Aklımızı kullanmadan vahyi anlamamız, en temel varoluşsal sorularımız ile ilgili sorgulamalar yapmamız ve hayatı anlamlandırmamız mümkün değildir.
KULLANILMAYAN AKIL KÖRELİR
Akıl ayetini inkâr eden ya da görmezden gelen biri, Allah’ın indirdiği ve evrende yarattığı ayetleri anlayamaz. Hikmetlerini kavrayamaz.

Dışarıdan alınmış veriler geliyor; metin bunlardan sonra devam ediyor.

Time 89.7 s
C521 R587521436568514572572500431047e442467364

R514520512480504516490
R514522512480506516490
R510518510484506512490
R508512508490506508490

Allah insana akıl melekesini vermiş, onu gerektiği gibi kullanmadığımız zaman ne hale geleceğimizi bildirmiş ancak kullanımını kişinin kendisine bırakmıştır. Aklı kullanma yeteneği, bir spor dalında ya da herhangi bir enstrüman kullanımında kişinin kendisini geliştirmesi gibi geliştirilebilen ya da gerektiği gibi kullanılmadıkça körelen bir yetenektir.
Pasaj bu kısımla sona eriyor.